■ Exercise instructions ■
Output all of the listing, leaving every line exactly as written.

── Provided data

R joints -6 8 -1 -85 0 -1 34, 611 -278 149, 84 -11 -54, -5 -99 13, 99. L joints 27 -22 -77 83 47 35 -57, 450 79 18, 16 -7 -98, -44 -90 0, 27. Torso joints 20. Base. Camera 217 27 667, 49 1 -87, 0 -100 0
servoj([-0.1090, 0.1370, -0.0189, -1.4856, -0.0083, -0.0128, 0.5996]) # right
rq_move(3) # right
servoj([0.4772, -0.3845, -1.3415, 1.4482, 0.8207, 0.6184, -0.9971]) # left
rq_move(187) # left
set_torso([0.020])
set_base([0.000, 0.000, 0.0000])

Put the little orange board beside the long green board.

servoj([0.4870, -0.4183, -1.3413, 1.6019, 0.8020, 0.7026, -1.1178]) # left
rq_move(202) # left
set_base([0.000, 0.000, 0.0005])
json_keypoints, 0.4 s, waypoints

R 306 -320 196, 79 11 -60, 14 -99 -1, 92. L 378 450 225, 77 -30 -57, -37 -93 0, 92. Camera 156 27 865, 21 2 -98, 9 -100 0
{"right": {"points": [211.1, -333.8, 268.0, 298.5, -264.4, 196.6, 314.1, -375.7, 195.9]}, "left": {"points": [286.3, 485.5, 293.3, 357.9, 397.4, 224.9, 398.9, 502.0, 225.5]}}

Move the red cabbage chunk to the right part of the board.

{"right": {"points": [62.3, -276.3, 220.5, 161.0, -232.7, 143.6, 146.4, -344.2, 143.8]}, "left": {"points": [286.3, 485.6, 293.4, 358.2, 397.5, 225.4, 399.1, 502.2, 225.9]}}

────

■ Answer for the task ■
R joints -6 8 -1 -85 0 -1 34, 611 -278 149, 84 -11 -54, -5 -99 13, 99. L joints 27 -22 -77 83 47 35 -57, 450 79 18, 16 -7 -98, -44 -90 0, 27. Torso joints 20. Base. Camera 217 27 667, 49 1 -87, 0 -100 0
servoj([-0.1090, 0.1370, -0.0189, -1.4856, -0.0083, -0.0128, 0.5996]) # right
rq_move(3) # right
servoj([0.4772, -0.3845, -1.3415, 1.4482, 0.8207, 0.6184, -0.9971]) # left
rq_move(187) # left
set_torso([0.020])
set_base([0.000, 0.000, 0.0000])

Put the little orange board beside the long green board.

servoj([0.4870, -0.4183, -1.3413, 1.6019, 0.8020, 0.7026, -1.1178]) # left
rq_move(202) # left
set_base([0.000, 0.000, 0.0005])
json_keypoints, 0.4 s, waypoints

R 306 -320 196, 79 11 -60, 14 -99 -1, 92. L 378 450 225, 77 -30 -57, -37 -93 0, 92. Camera 156 27 865, 21 2 -98, 9 -100 0
{"right": {"points": [211.1, -333.8, 268.0, 298.5, -264.4, 196.6, 314.1, -375.7, 195.9]}, "left": {"points": [286.3, 485.5, 293.3, 357.9, 397.4, 224.9, 398.9, 502.0, 225.5]}}

Move the red cabbage chunk to the right part of the board.

{"right": {"points": [62.3, -276.3, 220.5, 161.0, -232.7, 143.6, 146.4, -344.2, 143.8]}, "left": {"points": [286.3, 485.6, 293.4, 358.2, 397.5, 225.4, 399.1, 502.2, 225.9]}}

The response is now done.